Marcela Abadía*
Me pregunto si alguien tiene noticia sobre qué ha pasado y qué efectos ha tenido el pronunciamiento de tutela de la Corte Constitucional (T-629 de 2010) que reconoció a una mujer que se dedica a la prostitución derechos laborales, a la seguridad social y la estabilidad laboral en razón de su estado de embarazo. Y esto me lo pregunto por dos razones fundamentales: la primera –por supuesto la más ambiciosa y que por lo mismo excede la intención de esta columna–, por la necesidad que nos debe impulsar de realizar cada vez con más frecuencia trabajos empíricos que den cuenta cierta de los impactos que en concreto producen en las mujeres “de carne y hueso” el discurso judicial y las reformas legales. La segunda razón de mi pregunta, y que es sobre lo que espero problematizar en este espacio, consiste en que, a mi juicio, la narrativa del juez constitucional generó una brecha perversa entre la licitud que reconoce a la prostitución –y a la plausibilidad de reconocimiento de un contrato laboral realidad– y la situación de la mujer que resulta víctima del delito de inducción a la prostitución, establecido en el artículo 213 de nuestro Código Penal. Una tirantez sin sentido entre la permisión y la represión punitiva.

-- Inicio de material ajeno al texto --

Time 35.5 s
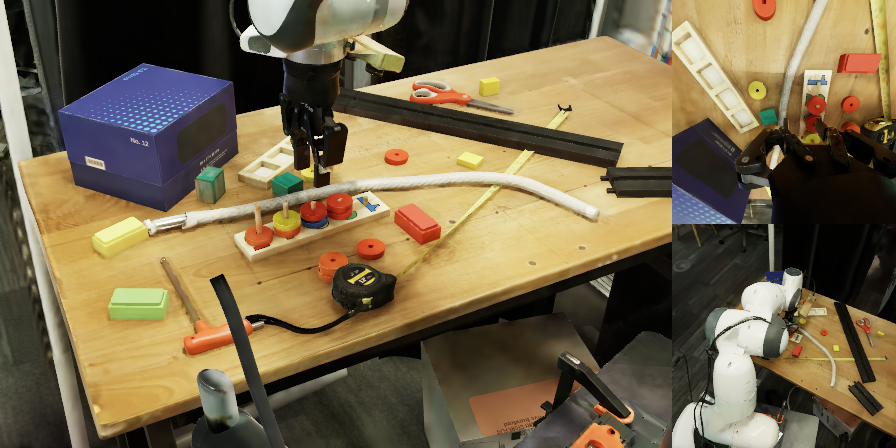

En términos muy concretos sostengo que ese reconocimiento de la prostitución como actividad lícita, y sujeta a su eventual admisión como relación laboral, se enfrenta con la paradoja propia del discurso de los derechos: la exclusión de muchos sujetos de los campos que el mismo derecho pretende proteger. En este caso será la mujer que haya sido inducida al ejercicio del comercio sexual quien ya no tendrá protección para reclamar una eventual relación laboral a partir de la discursividad generada por misma Corte Constitucional en su sentencia de tutela.
Sin negar el admirable esfuerzo por visibilizar los derechos laborales de los y las prostitutas –y con fundamento en el discurso constitucional de la igualdad y la diferencia–, la Corte señala que habrá contrato de trabajo cuando se concreten las siguientes situaciones: “cuando se ha actuado bajo plena capacidad y voluntad, cuando no hay inducción ninguna a la prostitución, cuando las prestaciones sexuales y demás del servicio se desarrollen bajo condiciones de dignidad y libertad para el trabajador y por supuesto cuando exista subordinación limitada por el carácter de la prestación, continuidad y pago de una remuneración previamente definida”. (El resaltado es mío).
Esto, en términos concretos, significa que el delito de inducción a la prostitución continuará premiando al “patrón” u “empleador” que, aprovechando la condición de inferioridad con la que se encuentra la mujer prostituta, promueve el “negocio” del comercio sexual: allí ya no podrá existir el lenguaje emancipador de la licitud ni de la legalidad, ni se podrá reclamar relación laboral alguna.
Y es que en limitadísimas oportunidades llega a nuestros estrados judiciales un caso en el que se pretenda castigar penalmente al dueño o dueña de un establecimiento de comercio dedicado a la prostitución de mayores de edad. La prueba de la existencia o no de una auténtica autonomía para ejercer esta actividad se convierte, además, en casi una utopía; si no, que lo diga alguien que conoce el funcionamiento cotidiano de nuestro sistema penal…
Así, la marginalización de la mujer-víctima que, en esas específicas condiciones de las que habla el juez de tutela, ejerce la prostitución se extiende y esquiva el discurso emancipador de la Corte Constitucional. El discurso de la permisión se traslapa con el de la prohibición propia del campo punitivo, que en este tipo de delitos mantiene una línea divisoria imaginaría entre víctima y victimario: la supuesta víctima es el auténtico sujeto de control. Este es un ejemplo de los efectos inadvertidos que arroja el discurso penal: la víctima resulta doblemente victimizada.
Mi pregunta por el fallo sigue latente, mi hipótesis también. La siguiente pregunta sería: ¿valió la pena?, ¿ha generado beneficios reales?, ¿a quiénes?
*Abogada Universidad Externado de Colombia, especialista en derecho penal y criminología en esa misma Universidad y Magíster en Derecho de la Universidad de los Andes. Es actualmente estudiante de Doctorado de la Universidad de los Andes e investigadora del Cijus. Hace parte del grupo de investigación de Género y Derecho y es profesora de cátedra del área de derecho penal de la Facultad de Derecho de la Universidad de los Andes.